The Islam Trilogy is my contribution to history which actually began three months after September 11, 2001, when I started filming, A Jihad for Love, the worlds first film on Islam and homosexuality. In 2011, just months after I reported the Arab Spring extensively and bin Laden’s death I decided to go on Hajj. This would be my Hajj of defiance—and if found out I faced certain beheading. But as a filmmaker I knew this would be the greatest journey of my life and there was no way I would not film it. It was historic, you are not permitted to film in Mecca according to Wahhabi theology (even though short youtube videos proliferate) but I did. Many shut their doors on me. Many foundations who had embraced Jihad were too afraid of this. In any case a three year struggle ensued and we had another world first— A Sinner in Mecca, a film in Mecca and Medina shot entirely on an iPhone. Then I began writing the book that would say everything the film was not able to. That became A Sinner in Mecca: A Gay Muslim’s Hajj of Defiance. Thus the trilogy which represents almost two decades of hard earned work ends as I had always planned it.

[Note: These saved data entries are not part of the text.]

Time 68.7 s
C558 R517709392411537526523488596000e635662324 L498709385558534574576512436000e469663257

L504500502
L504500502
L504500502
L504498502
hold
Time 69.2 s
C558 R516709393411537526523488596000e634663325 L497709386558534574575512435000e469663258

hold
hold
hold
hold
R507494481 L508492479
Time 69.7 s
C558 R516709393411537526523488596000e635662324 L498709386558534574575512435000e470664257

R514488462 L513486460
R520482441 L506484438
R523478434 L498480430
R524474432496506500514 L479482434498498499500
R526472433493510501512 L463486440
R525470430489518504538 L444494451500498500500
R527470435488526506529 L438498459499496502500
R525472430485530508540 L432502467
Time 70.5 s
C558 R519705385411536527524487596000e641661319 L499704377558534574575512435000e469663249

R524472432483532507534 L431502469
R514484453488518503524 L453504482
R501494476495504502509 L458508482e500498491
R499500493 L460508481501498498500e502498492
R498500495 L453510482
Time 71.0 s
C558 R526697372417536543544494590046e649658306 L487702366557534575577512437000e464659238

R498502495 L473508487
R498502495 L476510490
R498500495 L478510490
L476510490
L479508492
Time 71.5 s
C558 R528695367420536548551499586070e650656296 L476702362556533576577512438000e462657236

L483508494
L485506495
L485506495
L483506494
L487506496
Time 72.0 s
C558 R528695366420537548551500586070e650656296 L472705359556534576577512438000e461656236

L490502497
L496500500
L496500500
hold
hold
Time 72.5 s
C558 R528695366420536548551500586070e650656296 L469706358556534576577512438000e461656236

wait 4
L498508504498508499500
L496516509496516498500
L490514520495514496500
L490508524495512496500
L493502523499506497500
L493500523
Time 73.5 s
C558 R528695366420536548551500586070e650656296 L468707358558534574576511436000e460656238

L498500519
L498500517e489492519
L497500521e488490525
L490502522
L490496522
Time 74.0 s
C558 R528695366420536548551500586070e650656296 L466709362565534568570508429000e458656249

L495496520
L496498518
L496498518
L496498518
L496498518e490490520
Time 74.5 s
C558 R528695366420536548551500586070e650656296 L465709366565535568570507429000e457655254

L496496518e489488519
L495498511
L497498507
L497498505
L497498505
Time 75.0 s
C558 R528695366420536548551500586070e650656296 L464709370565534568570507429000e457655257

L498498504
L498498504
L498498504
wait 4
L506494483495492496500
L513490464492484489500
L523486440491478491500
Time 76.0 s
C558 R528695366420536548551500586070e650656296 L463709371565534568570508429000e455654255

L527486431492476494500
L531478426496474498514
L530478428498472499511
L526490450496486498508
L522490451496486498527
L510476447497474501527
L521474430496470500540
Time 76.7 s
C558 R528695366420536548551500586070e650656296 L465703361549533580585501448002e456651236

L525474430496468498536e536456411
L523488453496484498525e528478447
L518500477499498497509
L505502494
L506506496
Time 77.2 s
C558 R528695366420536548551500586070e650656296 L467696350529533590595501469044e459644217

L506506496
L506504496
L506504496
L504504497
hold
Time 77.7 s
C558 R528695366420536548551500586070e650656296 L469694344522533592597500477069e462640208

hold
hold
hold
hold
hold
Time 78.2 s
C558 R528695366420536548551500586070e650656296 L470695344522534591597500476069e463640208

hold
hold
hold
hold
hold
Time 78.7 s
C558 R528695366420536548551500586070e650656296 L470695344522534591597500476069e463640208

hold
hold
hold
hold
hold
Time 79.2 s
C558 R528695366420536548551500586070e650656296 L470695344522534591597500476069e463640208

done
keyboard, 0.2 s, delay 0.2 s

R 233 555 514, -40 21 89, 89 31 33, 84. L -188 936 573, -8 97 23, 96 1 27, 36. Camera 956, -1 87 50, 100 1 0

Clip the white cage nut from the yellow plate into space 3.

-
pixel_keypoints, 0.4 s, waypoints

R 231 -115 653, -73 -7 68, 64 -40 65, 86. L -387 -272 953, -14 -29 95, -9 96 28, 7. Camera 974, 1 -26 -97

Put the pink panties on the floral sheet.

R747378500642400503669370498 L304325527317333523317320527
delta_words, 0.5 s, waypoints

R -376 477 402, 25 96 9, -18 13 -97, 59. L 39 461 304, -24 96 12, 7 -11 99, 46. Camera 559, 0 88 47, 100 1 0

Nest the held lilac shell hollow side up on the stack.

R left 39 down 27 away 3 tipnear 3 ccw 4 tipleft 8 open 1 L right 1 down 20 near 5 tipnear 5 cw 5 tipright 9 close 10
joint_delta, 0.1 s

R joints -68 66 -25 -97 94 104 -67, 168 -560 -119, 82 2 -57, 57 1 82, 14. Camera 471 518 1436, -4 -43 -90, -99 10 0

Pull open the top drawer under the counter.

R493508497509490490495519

What does the book do that’s different from your films?
If you think contemporary Islam has a few problems, the book has some real solutions—built from years of getting my hands dirty in the trenches of my faith, with the shadow of hate in the form of fatwas or death threats constantly hanging over my head. From Obama to Osama, from Trump to ISIS to the evils of the Saudi monarchy and the (Wahhabi) havoc they have caused in all Islam—this book connects dots. In the book I meet everyone from extremists to explorers of the spiritual kind and the world they open up is frightening, yet breathtaking.
You’ve received tremendous acclaim. “Written by a man with a deep knowledge of Islamic history with courage & fierce emotion” is what The Guardian says about your book. But we’re sure there has also been controversy…
Of course there has been…fatwas, hate mail and death threats have haunted me but I no longer let them bother me. There is hate mail almost every day. At last count, since the book went up on Amazon there have been 343 death threats, hate mail, whatever you want to call it.